Dr. Ira Casson, co-chair of the NFL MTBI Committee was, surprisingly, a neurologist.  In testimony before congress in 2009, Casson has this to say:  There is not enough valid, reliable, or objective scientific evidence to determine whether or not repeat head impacts in professional football result in long-term brain damage.” 

Dr. Omalu did not consider himself a whistleblower.  His sole intent was to call attention to the matter of the possible consequences of playing football.  He expected the NFL to embrace his discovery and work to change the culture of how to better safely conduct the game of football, to let Omalu’s findings usher in a new beginning.  In other words, there was the world before the atomic bomb, and there was the world after the atomic bomb.  The dichotomy was that simple.  There was football prior to definitive scientific proof of serious brain damage to its participants, and there was football after this dramatic revelation.  Could things really go on without acknowledgement and implementation of drastic change after this ground-breaking discovery?  Amazingly, that is exactly what happened.  The NFL decided to proceed with life as usual. 

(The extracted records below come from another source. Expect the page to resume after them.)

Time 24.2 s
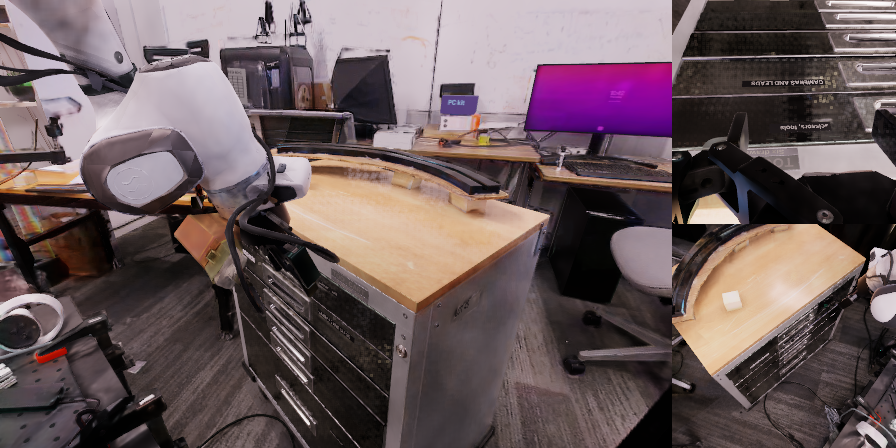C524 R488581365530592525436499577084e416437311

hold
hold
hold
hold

After Omalu’s second paper, the MTBI Committee again dismissed his findings.  The NFL and its media surrogates continued to portray him as sensationalistic and not a credible source of information.  He began to face increasing professional isolation due to his professional stance.  He lost his job, there were both subtle and overt efforts to remove him from continued research on CTE, and efforts to continue to try to marginalize his credentials.  His access to brains from deceased former NFL players became restricted. These events crushed Omalu’s spirit, and, unable to rationally explain the circumstances, he began a slow, deep dive into the depths of another episode of major depression. 

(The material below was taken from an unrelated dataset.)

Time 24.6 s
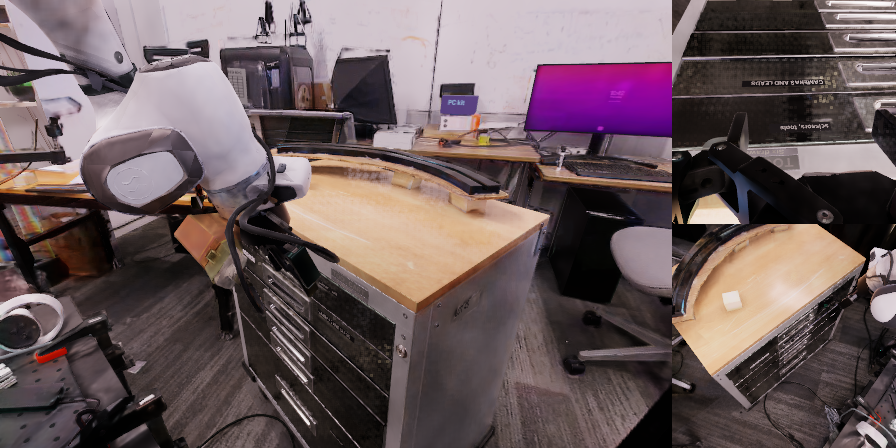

“They tried to retract my paper.  The (NFL) hired consultants who used newspapers and journalists and other physicians to discredit me.  One time I was at a conference, and I heard a woman speaking about me with about ten men.  She was saying all types of offensive things about me.  I came into the circle and said, “Excuse me, have you ever met Dr. Omalu?  She said “no, and I don’t want to meet him.” I said, “then where did you get all these things you’re saying about me?   Because I am Dr. Omalu, and we’ve never met.”  She just walked away.  She didn’t even know me, but she was talking with authority.  I applied for a grant from the National Institutes of Health (the NIH) to study CTE.  I didn’t get the grant.  Imagine.  A lawyer who was working for the NFL told me that the league reached out to media executives to tell them to stop interviewing me.  A meeting was also held where any corporation that made money (by being involved with the) NFL was advised not acknowledge me on their media platforms.  They said, “There’s a relationship here, and if you want to keep that relationship….” Before I knew it, I was shut out of everything.”